8th grade class receives politically biased immigration assignment

IJ Review — At Shattuck Middle School in Wisconsin, one 8th grade class was assigned homework on the topic of immigration policy in the United States.

The homework, assigned by 8th grade Social Studies teacher Grace Davis, featured a political cartoon with a clearly labeled Democrat laying bricks to convey the building of a “pathway to citizenship,” while the Republican-labeled character is removing the bricks, effectively dismantling any immigration process. The cartoon is originally from the Chattanooga Times Free Press, not the teacher’s own creation.

The assignment then directs the children to fill out a series of questions about immigration policy, using the cartoon as a reference. The homework assignment asks:

  1. Who are the men in the picture (What is their job? Look at what they are doing for a hint)
  2. What are they building?
  3. What do the symbols on their shirts represent?
  4. What is action being done by each man?
  5. What might this mean to us about immigration and citizenship?

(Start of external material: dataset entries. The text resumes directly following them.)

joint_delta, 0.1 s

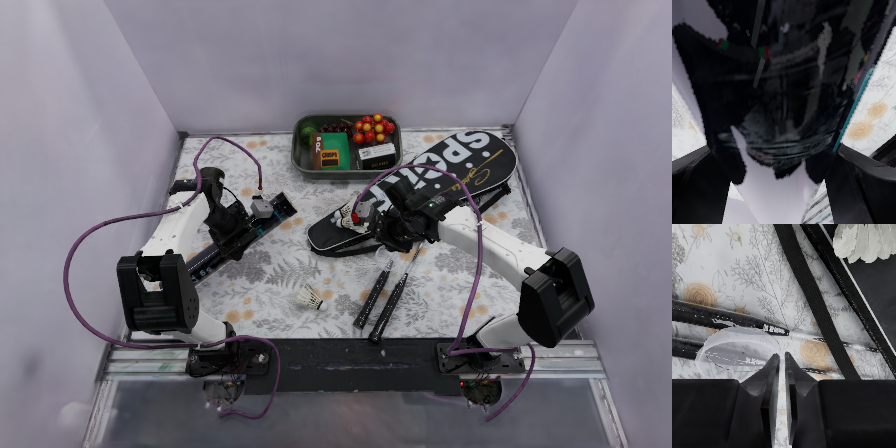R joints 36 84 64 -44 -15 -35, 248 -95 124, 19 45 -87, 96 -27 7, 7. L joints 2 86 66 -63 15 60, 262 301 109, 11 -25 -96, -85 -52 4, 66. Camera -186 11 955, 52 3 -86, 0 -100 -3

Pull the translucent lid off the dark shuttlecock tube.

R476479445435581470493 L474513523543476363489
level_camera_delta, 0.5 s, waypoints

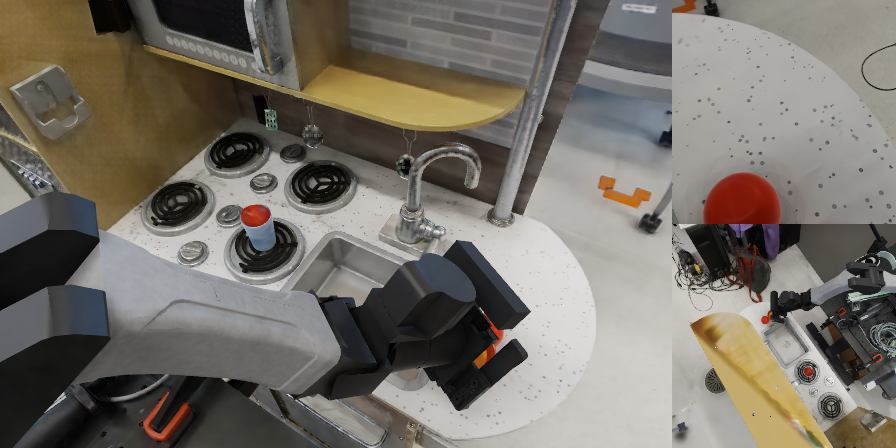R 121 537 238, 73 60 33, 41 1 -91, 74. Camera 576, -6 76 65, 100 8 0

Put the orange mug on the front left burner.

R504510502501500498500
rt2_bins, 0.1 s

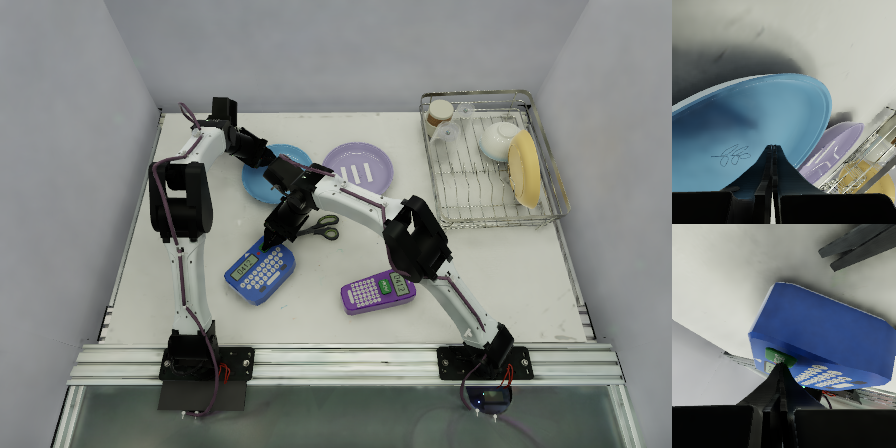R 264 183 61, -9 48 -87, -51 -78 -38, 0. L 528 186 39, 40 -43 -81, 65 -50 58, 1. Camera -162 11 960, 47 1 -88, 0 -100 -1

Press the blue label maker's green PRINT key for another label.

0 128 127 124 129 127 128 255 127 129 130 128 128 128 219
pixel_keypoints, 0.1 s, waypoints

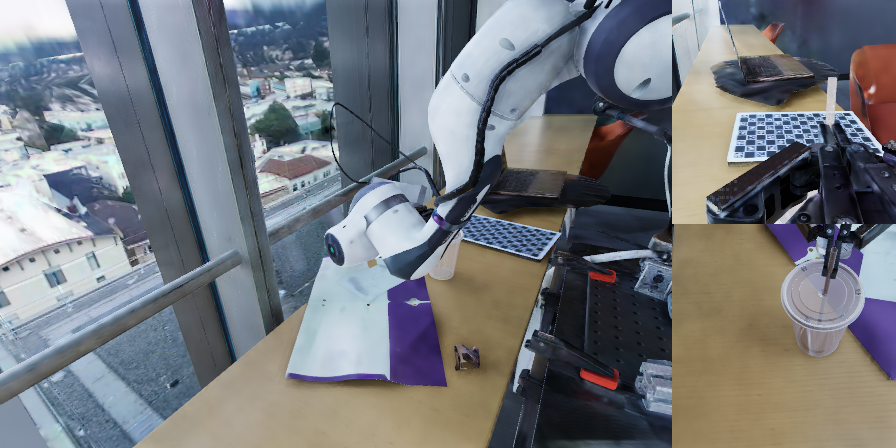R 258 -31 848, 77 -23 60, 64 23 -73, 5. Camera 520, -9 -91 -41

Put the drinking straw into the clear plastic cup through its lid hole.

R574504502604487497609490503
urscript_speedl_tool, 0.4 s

An 8th grade boy at Shattuck returned home with the assignment and showed it to his father, Scott Radies. Radies showed IJReview the homework, and expressed his concern about his child being taught fairly and objectively:

“I flipped it over to see if the opposite view was maybe on the other side of the homework assignment, but there’s nothing, just one side of paper.”

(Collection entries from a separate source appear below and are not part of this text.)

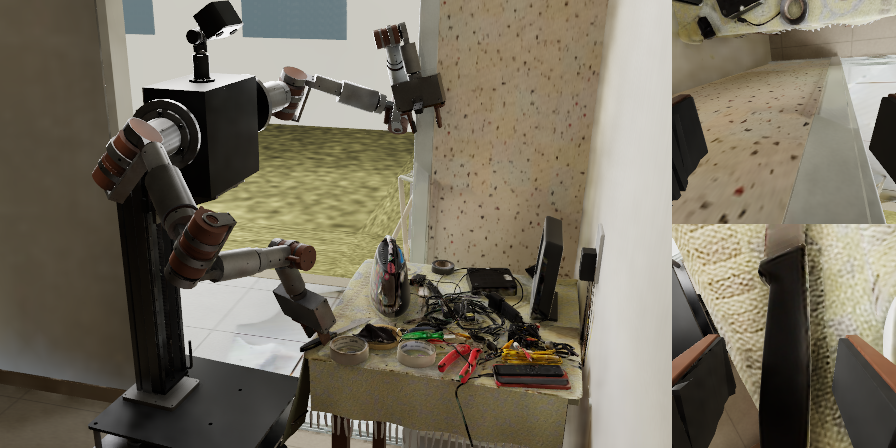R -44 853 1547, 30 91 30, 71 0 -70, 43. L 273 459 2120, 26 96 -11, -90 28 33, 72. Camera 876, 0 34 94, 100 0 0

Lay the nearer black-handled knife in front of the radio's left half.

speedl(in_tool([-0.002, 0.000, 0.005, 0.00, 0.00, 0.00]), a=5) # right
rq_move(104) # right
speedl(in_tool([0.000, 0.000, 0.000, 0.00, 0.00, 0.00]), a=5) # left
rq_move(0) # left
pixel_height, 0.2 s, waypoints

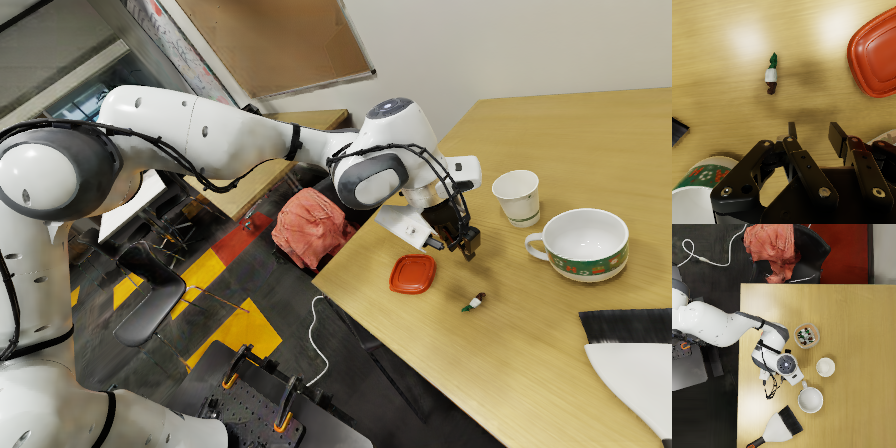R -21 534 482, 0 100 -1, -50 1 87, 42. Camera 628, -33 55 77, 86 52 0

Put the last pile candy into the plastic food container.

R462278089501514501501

But Radies’ concern rose when he realized how the content of the assignment was graded.

“When I saw his answers to the questions, and realized that the teacher gave him five out of five so apparently those answers that he gave were the ones she was looking for because he got them all right,” Radies said, adding, “The fact that the way that she structured the questions and then rewarded them with five out of five, I thought ‘Wow, it definitely looks like she wanted a certain answer…’ The whole thing was ridiculous, I thought.”

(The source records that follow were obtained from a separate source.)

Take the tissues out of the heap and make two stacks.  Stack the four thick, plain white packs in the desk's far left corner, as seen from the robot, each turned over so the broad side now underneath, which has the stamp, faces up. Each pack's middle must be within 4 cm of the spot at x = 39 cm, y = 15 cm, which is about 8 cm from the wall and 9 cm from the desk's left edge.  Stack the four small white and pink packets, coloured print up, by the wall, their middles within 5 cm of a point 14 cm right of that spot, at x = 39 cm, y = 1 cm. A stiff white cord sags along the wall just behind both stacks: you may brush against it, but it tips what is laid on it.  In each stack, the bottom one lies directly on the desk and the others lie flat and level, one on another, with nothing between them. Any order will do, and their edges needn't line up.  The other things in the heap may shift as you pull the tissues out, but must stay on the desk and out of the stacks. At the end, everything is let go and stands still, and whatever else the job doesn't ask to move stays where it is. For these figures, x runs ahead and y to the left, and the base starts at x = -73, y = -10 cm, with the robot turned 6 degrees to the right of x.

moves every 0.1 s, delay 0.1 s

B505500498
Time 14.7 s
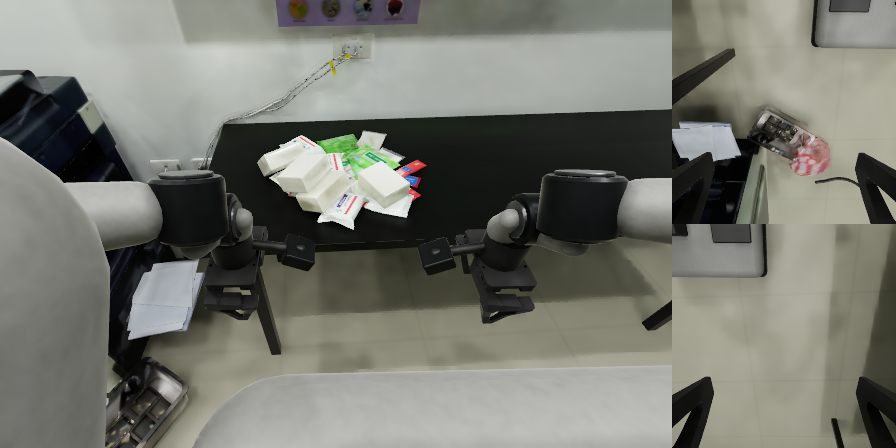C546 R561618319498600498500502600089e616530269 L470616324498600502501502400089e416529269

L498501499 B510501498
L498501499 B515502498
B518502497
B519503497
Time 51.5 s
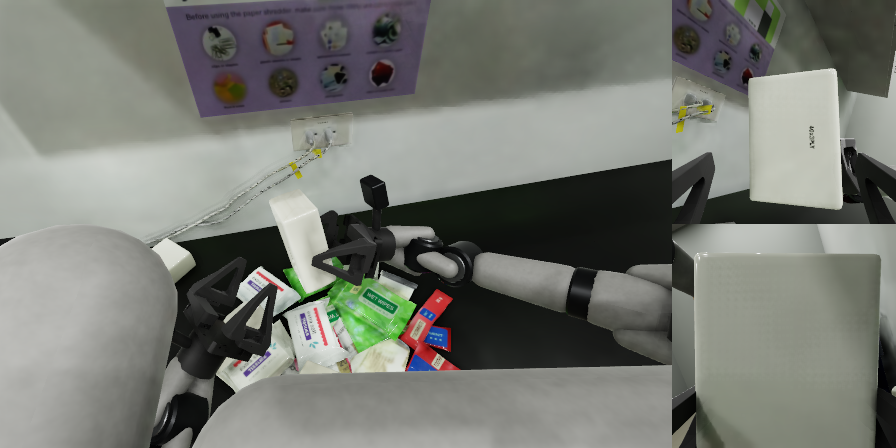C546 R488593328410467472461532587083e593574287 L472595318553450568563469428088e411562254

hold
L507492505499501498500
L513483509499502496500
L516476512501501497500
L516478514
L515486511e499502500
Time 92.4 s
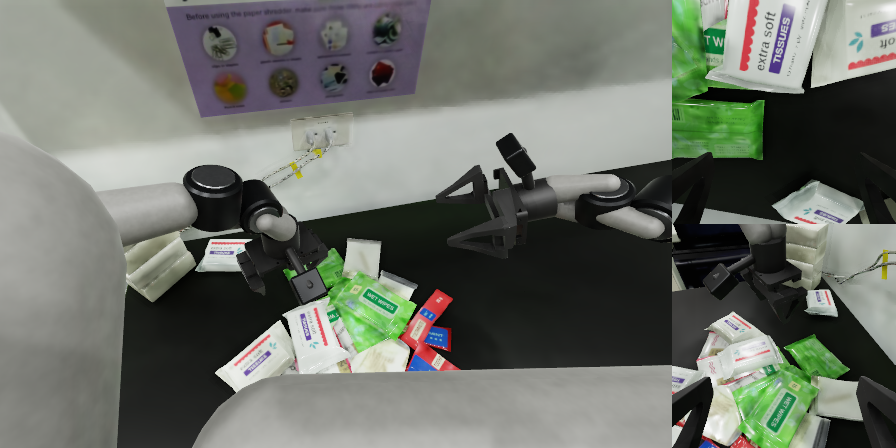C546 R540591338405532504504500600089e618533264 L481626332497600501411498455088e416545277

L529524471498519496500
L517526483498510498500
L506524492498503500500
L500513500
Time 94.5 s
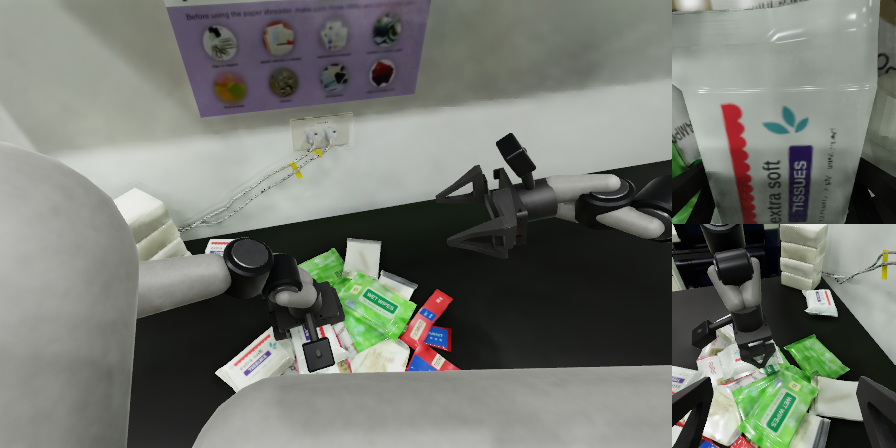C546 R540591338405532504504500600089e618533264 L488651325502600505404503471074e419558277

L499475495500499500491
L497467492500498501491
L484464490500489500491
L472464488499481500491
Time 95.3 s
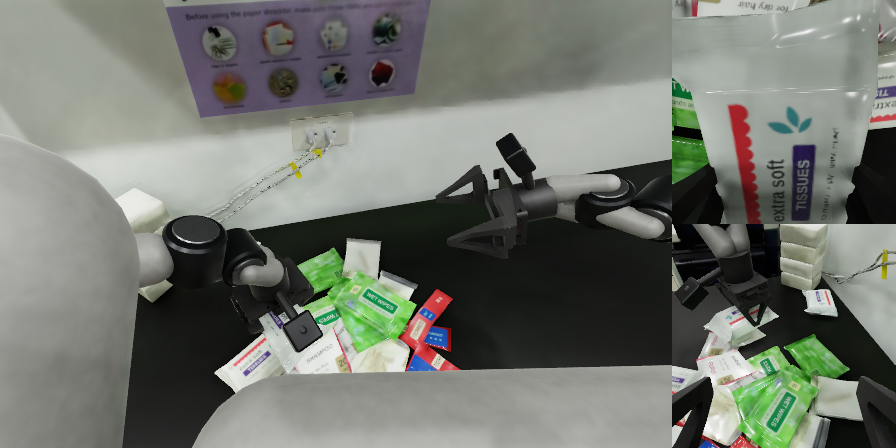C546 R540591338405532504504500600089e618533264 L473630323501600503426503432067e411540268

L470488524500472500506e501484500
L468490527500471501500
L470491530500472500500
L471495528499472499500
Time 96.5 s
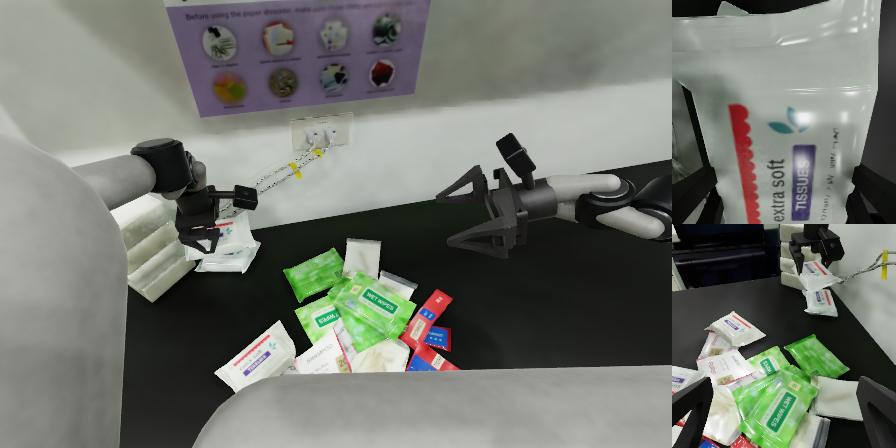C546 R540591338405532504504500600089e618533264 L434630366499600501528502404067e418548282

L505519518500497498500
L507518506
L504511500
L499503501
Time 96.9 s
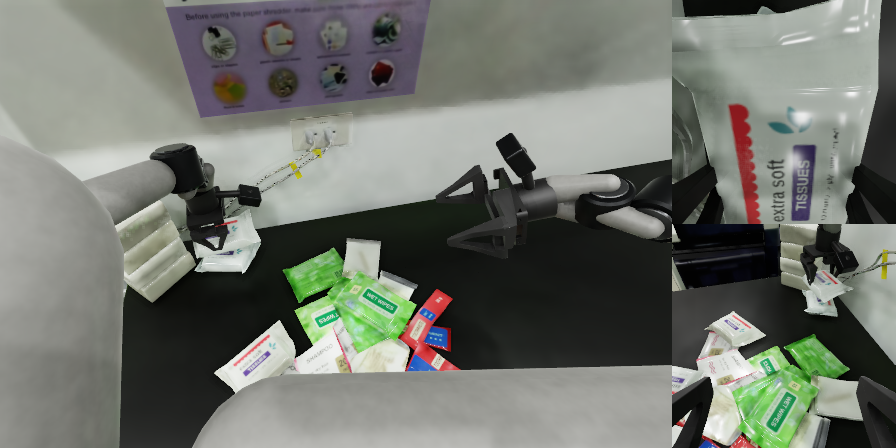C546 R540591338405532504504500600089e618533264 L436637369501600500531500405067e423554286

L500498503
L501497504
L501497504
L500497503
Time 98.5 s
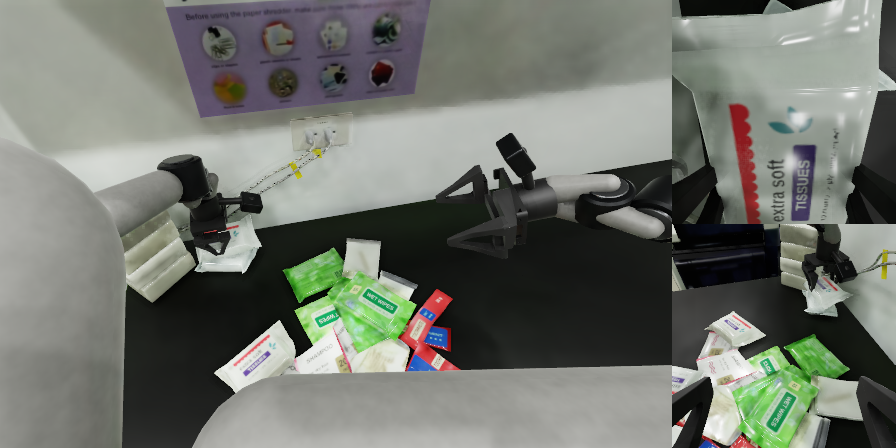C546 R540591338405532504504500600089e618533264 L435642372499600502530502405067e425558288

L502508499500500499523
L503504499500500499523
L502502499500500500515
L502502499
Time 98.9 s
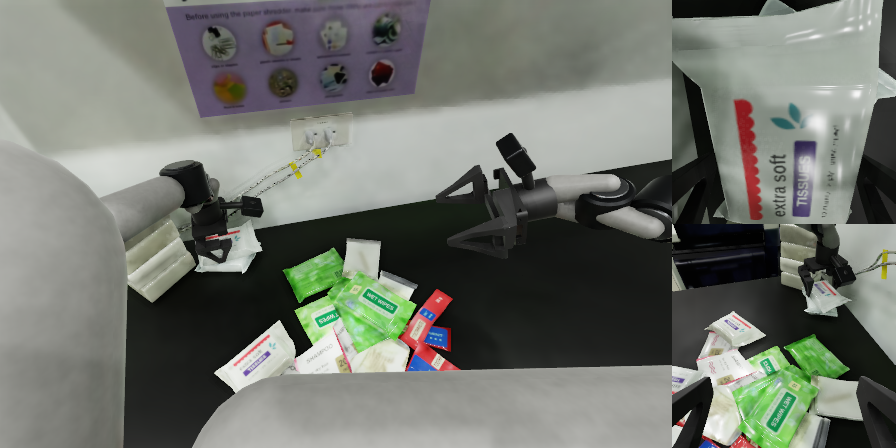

He discussed his frustration with the explanation of the assignment:

She said that she was just trying to expose them to other views and I said ‘Well, some of the things that my son has been hearing in your class, it doesn’t seem like you’re giving the other view,” and she said, ‘Well, the semester’s not over.’”

Jim Strick, the Communications Director for the Neenah Joint School District, confirmed to IJ Review that Davis did in fact assign the politically-charged worksheet. However, Strick was adamant that the assignment was not intended to shape the children’s political views. He said:

“It was basically a skill-building unit for reading and understanding a political cartoon. It was basically the simplest cartoon that [Davis] could find for an eighth-grade level as far as understanding the concept of a political cartoon.”

This comes on the heels of an assignment from another Wisconsin school, which gave students a quiz that suggested conservative Republicans don’t want to ‘help the poor.’